Беатрис весело рассмеялась.
— О, я вас сейчас поймаю! Знаете, что мне рассказал Ретондаро? Да-да, про вас! Он говорит… — Беатрис понизила голос и продолжала дурашливым тоном школьницы, поддразнивающей подружку: — Он говорит, дон Хиль, что вы влюблены в какую-то вдовушку, во всяком случае принимаете большое участие в ее судьбе…
— Второе более точно, — сказал Хиль. — А этот Ретондаро, оказывается, порядочный сплетник, не мешало бы отпилить ему еще и язык.
— Не нужно, какой же он адвокат без языка. И потом он не виноват: лежать ведь скучно, сами понимаете, а на разговор о вас навела его я, нарочно, мне было интересно узнать о вас побольше. На правах старой знакомой, не правда ли? — Беатрис рассмеялась и снова поднесла к губам рюмку. — Так расскажите же об этой вдовушке, дон Хиль. Она красива?
Ларральде смотрел на нее и улыбался, а глаза его были совсем серьезны; Беатрис встретилась с ними и быстро отвела свои.
— Да, она красива, — помедлив, ответил Хиль. — А еще что вы о ней знаете? Что вам говорил Пико?
— Ничего! — Беатрис беззаботно пожала плечами. — Так, упомянул вскользь… Вы, кажется, искали для нее дом?
— Да, искал.
— Вот как… Оказывается, иногда вы все-таки умеете быть кабальеро… Здоровье вашей знакомой!
Беатрис подняла рюмку до уровня глаз и опустила на стол, не коснувшись ее губами. Хиль усмехнулся и выпил свою до дна.
— Почему же вам пришлось взять на себя эту роль… квартирного агента? — спросила Беатрис тем же ненатурально веселым тоном. — Где эта дама жила до тех пор?

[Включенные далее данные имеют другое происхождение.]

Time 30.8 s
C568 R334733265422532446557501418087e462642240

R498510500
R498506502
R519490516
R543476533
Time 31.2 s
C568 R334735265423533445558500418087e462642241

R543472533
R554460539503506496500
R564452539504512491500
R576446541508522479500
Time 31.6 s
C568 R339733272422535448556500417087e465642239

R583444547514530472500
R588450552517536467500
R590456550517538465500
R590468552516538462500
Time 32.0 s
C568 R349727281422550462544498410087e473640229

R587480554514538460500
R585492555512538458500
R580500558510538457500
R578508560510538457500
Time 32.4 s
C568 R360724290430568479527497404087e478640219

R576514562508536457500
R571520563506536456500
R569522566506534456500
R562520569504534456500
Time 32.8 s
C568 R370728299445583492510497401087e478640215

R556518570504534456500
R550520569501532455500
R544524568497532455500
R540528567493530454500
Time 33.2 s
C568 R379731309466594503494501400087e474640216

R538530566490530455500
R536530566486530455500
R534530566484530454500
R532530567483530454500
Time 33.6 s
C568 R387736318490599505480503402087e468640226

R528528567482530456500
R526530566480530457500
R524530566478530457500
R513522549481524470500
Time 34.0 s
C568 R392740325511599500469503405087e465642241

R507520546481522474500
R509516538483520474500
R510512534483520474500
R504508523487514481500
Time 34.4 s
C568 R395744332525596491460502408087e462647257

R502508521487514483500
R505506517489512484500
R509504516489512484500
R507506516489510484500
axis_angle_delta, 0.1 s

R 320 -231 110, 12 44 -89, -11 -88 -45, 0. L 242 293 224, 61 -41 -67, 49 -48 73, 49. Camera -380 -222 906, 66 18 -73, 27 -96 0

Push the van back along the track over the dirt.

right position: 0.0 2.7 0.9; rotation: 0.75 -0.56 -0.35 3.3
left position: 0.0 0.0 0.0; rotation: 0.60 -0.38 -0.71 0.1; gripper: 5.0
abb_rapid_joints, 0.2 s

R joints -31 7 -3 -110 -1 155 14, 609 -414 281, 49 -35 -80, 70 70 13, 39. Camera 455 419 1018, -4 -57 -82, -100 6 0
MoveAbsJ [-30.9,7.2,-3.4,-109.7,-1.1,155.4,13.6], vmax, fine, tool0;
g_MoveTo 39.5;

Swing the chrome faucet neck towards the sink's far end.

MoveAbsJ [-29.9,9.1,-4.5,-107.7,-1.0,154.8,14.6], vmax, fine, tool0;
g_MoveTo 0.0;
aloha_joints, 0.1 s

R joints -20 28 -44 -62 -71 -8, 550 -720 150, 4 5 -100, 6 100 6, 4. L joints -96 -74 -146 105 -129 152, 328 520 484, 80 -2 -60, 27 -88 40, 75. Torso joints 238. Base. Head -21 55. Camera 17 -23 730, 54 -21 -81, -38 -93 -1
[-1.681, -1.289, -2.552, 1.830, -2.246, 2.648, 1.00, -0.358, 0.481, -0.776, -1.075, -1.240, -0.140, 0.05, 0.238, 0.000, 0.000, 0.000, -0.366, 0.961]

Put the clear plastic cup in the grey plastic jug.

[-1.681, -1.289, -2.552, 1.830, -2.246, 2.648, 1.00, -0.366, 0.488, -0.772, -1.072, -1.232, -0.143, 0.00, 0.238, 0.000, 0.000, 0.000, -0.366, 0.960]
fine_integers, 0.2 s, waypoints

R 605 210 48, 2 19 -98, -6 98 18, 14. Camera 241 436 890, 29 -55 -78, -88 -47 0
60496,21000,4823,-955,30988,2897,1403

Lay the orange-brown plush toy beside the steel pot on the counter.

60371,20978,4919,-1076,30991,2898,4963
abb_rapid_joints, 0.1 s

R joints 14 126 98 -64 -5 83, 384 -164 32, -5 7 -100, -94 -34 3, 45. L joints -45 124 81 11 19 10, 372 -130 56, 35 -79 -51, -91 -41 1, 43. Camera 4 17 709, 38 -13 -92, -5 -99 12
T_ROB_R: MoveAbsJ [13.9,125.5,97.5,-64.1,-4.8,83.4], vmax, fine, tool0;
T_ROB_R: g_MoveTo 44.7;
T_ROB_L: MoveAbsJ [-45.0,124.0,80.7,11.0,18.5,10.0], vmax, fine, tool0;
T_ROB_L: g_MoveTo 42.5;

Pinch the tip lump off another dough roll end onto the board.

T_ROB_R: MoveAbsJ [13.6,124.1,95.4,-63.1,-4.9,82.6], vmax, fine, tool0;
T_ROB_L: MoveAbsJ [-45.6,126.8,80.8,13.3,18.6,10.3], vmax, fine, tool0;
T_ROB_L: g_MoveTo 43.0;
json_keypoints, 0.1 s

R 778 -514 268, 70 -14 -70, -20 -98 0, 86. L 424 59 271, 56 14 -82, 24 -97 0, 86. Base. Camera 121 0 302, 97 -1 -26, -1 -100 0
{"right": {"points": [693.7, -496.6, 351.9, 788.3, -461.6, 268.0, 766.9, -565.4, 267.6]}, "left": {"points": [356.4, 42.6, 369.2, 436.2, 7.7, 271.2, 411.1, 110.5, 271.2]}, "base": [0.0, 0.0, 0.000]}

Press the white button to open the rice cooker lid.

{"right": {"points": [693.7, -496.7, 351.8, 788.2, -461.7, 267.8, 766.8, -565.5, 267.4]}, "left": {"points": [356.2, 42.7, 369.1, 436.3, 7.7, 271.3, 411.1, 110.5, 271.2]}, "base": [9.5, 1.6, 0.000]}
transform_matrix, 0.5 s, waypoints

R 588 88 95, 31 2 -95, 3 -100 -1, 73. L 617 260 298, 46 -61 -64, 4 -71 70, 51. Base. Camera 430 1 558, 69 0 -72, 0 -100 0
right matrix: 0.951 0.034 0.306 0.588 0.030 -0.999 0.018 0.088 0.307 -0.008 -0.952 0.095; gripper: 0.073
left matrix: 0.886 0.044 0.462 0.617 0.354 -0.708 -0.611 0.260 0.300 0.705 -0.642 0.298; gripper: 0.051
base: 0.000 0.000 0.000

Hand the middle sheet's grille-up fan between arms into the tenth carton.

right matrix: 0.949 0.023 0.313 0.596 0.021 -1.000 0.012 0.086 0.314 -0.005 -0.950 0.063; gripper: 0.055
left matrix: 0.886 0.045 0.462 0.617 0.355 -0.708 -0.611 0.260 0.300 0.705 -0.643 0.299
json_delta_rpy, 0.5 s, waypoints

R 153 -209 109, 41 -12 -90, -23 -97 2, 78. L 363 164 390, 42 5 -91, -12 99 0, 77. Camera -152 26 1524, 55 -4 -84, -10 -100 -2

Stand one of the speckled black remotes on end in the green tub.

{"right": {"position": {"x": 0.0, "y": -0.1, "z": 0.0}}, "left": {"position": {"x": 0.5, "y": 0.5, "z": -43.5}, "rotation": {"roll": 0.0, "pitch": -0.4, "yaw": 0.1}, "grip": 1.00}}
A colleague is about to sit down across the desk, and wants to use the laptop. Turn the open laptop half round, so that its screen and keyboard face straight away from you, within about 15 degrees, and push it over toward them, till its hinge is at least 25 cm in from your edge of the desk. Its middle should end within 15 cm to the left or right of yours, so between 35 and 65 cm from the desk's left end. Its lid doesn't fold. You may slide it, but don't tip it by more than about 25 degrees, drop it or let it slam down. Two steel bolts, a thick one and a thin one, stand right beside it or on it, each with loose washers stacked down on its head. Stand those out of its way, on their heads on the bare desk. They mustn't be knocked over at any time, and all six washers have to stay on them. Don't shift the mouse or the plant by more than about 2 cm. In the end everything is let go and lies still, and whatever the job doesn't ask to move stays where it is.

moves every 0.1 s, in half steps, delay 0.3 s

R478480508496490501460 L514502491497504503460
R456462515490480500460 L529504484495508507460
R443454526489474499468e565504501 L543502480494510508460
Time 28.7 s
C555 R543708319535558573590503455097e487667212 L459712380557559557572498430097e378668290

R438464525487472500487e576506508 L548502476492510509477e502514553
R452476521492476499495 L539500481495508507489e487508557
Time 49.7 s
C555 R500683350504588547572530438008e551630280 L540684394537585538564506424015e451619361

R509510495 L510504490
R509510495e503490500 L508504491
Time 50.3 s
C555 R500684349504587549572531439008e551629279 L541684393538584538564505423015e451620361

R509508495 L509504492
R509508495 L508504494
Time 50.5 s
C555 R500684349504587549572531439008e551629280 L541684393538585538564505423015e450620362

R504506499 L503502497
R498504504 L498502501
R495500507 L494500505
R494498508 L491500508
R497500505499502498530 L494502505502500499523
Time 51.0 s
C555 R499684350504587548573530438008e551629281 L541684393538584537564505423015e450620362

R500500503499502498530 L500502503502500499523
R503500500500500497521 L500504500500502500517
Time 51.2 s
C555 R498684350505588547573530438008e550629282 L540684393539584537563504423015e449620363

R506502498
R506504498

— За городом, — коротко ответил Хиль. Помолчав, он исподлобья глянул на Беатрис и спросил: — Что вы еще хотите о ней знать?
— Боже мой, ничего! — Беатрис опять пожала плечами и, закинув голову, посмотрела на стенную роспись. — Вы спрашивали, нравится ли мне обстановка, — что ж, неплохо. Я не особенно люблю такой стиль, но это хоть не безвкусица, как в других местах. Кое-что в этом есть, надо признаться. Видимо, если эпоха обязательно должна найти свое выражение в архитектуре, то наше время иначе и не выразишь, как всей этой геометрией, кричащими красками и пустыми плоскостями. На вид красиво, но если всмотреться и вдуматься — хочется завыть. Терпеть не могу современной архитектуры и вообще городов. Подумать, что есть люди, которые имеют возможность жить в деревне и все-таки переселяются сюда! Как, например, эта ваша знакомая. Впрочем, может быть, она жила в плохом месте?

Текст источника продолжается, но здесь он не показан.